Rigor is creating an environment in which each student is expected to learn at high levels,
each student is supported so he or she can learn at high levels,
and each student demonstrates learning at high levels (Blackburn, 2008).

Saturday, February 11, 2012

How Do You View the Potential of Your Students?

One of the most powerful lessons I learned from my students was the importance of my vision. I needed to see them as more than who they were at that moment.

    Just as butterflies are not in their final beautiful state when they are born, or when they are caterpillars, or when they form into a chrysalis, so our students are not in their final beautiful state when we are teaching them. Think about that for a minute. Where are the students you teach? Are they newborn? Are they caterpillars? Or are they inside a chrysalis? What does that mean to you? If you think about your students as butterflies in the making, how does that change how you view them? One of the most difficult things for teachers to do is to keep our expectations high, especially when our students’ actions make us think less of them. There were days my students challenged me to come up with any positive thoughts about them, but those were the days they needed me the most. I found they needed me to believe they are butterflies when they were most acting like worms! What about your students?  Any of them need you to not only believe in them, but to believe FOR them?
Please don't forget to vote on the right.  What is the next resource you would like to see me write?

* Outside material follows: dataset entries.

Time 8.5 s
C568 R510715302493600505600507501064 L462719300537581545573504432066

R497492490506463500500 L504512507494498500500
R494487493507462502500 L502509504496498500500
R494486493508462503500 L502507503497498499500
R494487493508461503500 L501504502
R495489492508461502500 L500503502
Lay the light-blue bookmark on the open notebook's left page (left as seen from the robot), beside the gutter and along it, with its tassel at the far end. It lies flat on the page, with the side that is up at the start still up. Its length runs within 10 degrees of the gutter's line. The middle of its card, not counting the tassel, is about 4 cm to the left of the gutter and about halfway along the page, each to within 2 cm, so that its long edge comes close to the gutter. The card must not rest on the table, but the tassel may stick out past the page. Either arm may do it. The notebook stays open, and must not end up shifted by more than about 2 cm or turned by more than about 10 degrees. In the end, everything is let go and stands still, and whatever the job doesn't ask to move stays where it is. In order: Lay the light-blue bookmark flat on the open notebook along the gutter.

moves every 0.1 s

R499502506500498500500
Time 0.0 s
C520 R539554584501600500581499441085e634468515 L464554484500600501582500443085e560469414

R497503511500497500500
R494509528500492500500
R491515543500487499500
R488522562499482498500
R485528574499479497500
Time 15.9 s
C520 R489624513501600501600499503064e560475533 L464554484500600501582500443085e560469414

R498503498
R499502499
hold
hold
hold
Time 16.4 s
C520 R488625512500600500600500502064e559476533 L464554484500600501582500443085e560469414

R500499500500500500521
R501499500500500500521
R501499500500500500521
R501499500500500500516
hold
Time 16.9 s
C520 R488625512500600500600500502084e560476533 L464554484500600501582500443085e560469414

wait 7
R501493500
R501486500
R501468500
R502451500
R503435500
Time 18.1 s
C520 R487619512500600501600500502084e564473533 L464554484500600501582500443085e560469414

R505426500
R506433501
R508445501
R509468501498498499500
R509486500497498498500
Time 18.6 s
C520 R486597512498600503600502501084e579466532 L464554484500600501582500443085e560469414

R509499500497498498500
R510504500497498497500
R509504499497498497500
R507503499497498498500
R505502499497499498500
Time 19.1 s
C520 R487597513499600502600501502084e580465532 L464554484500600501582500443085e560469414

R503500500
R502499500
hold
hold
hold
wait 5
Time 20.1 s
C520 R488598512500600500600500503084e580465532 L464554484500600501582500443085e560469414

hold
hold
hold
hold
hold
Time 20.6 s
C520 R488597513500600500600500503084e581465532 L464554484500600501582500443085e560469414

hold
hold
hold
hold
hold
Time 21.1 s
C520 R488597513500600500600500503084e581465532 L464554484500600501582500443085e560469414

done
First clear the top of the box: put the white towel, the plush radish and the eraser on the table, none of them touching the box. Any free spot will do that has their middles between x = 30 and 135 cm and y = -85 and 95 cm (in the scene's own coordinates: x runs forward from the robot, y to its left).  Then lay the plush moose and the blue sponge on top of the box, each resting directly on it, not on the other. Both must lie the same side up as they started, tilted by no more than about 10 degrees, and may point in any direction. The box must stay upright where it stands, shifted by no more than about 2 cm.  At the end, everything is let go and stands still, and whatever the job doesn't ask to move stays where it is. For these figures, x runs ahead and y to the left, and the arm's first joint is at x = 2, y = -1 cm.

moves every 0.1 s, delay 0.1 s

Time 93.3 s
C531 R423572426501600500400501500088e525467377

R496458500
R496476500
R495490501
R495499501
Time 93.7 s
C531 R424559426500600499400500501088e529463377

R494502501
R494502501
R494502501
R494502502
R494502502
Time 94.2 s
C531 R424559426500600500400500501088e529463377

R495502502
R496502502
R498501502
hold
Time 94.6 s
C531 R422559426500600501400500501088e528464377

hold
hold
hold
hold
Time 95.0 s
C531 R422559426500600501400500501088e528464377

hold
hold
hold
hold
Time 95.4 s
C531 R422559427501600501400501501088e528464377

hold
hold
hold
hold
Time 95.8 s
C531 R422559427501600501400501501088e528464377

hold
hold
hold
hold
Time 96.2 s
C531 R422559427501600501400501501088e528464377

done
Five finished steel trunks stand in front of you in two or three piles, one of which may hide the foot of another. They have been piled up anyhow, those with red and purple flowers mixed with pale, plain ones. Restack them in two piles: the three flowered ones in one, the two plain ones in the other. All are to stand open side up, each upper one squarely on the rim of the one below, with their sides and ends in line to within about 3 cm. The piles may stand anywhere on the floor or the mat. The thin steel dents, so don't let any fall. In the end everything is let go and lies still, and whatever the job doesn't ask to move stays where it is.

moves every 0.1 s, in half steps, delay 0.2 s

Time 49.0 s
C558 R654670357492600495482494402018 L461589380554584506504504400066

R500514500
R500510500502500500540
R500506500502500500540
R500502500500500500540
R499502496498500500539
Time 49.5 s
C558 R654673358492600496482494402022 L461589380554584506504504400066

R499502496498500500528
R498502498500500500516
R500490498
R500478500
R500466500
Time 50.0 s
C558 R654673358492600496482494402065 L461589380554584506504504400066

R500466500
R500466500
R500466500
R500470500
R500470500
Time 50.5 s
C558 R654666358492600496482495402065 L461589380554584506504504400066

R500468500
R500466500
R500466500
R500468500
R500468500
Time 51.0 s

  1. Love this. I used to always think of my students this way. It was almost like I could see the person and student they could be and then we'd work toward that. I felt this was particularly true with their writing where I'd so often see these wonderful kernels of goodness (sometimes brilliance). It hurts more, though, when our kids don't meet those expectations. Now I work mainly with teachers and it is, at times, quite similar!

    1. It is hard when they don't meet our expectations. I continue to find that students (and teachers) not only need us to keep believing in them, but sometimes they need us to believe for them!